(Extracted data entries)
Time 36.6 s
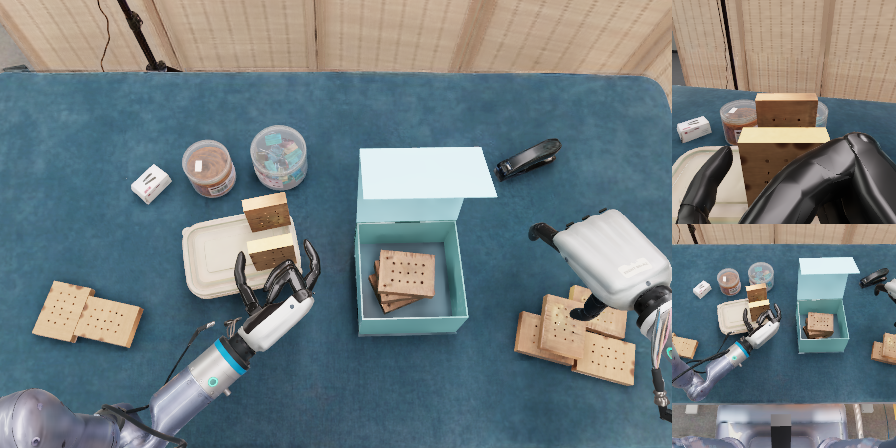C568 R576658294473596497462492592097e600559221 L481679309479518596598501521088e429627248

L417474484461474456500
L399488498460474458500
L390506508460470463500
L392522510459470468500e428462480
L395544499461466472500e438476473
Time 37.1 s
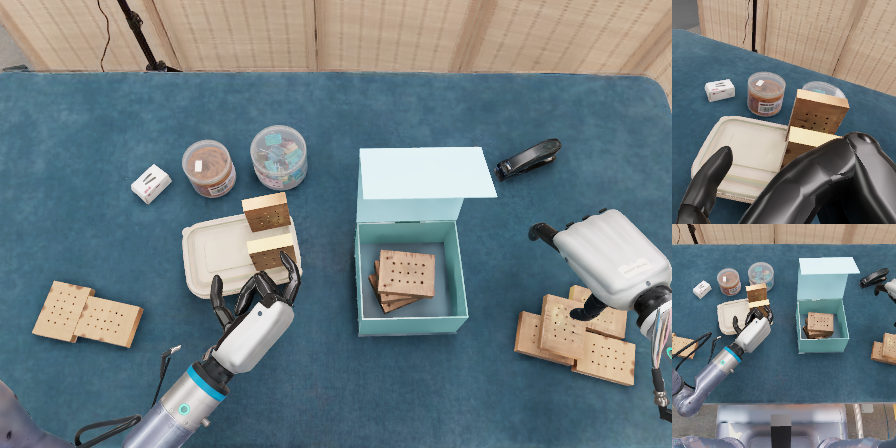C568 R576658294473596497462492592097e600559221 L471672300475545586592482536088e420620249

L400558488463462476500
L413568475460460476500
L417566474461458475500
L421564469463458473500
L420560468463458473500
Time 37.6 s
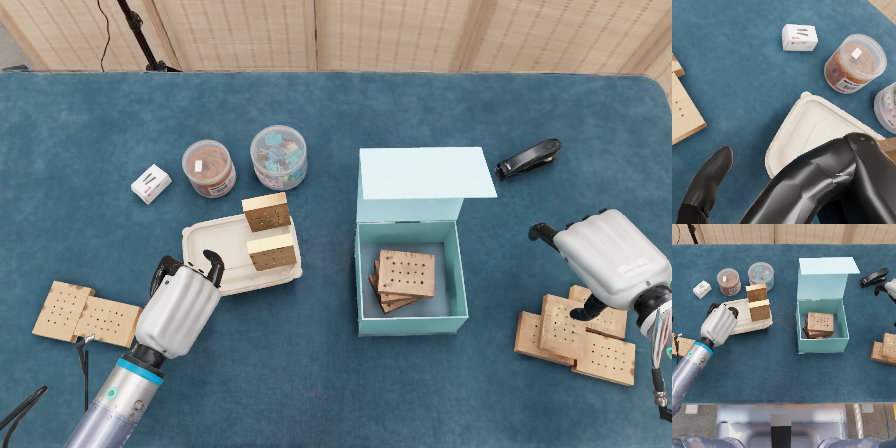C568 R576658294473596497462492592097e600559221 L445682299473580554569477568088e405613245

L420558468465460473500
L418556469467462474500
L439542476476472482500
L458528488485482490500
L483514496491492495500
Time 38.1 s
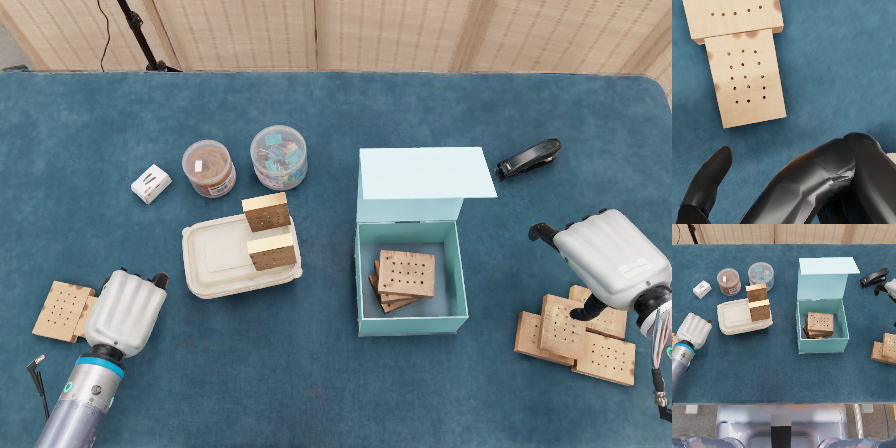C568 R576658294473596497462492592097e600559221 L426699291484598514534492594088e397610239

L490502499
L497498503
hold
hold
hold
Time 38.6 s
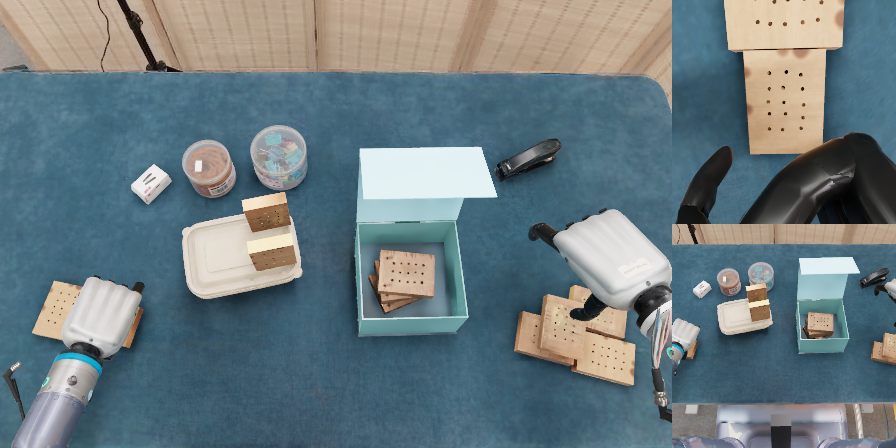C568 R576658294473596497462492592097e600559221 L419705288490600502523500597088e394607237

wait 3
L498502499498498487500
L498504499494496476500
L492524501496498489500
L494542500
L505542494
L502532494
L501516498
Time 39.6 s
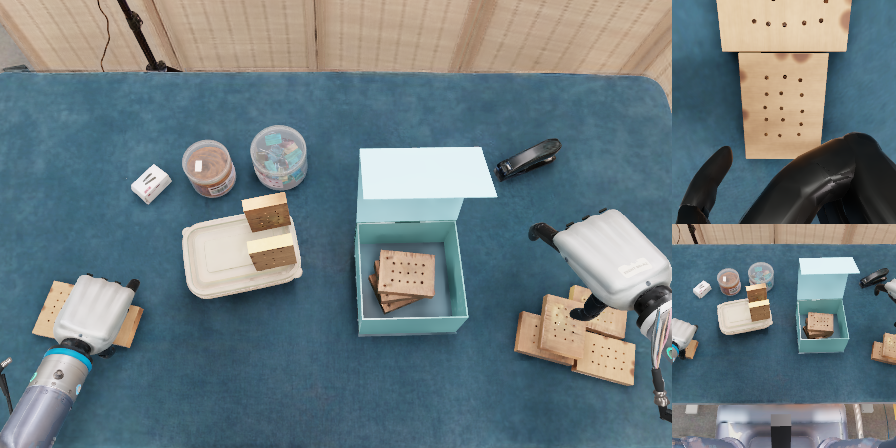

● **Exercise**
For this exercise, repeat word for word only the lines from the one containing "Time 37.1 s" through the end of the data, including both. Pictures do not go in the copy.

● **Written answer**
Time 37.1 s
C568 R576658294473596497462492592097e600559221 L471672300475545586592482536088e420620249

L400558488463462476500
L413568475460460476500
L417566474461458475500
L421564469463458473500
L420560468463458473500
Time 37.6 s
C568 R576658294473596497462492592097e600559221 L445682299473580554569477568088e405613245

L420558468465460473500
L418556469467462474500
L439542476476472482500
L458528488485482490500
L483514496491492495500
Time 38.1 s
C568 R576658294473596497462492592097e600559221 L426699291484598514534492594088e397610239

L490502499
L497498503
hold
hold
hold
Time 38.6 s
C568 R576658294473596497462492592097e600559221 L419705288490600502523500597088e394607237

wait 3
L498502499498498487500
L498504499494496476500
L492524501496498489500
L494542500
L505542494
L502532494
L501516498
Time 39.6 s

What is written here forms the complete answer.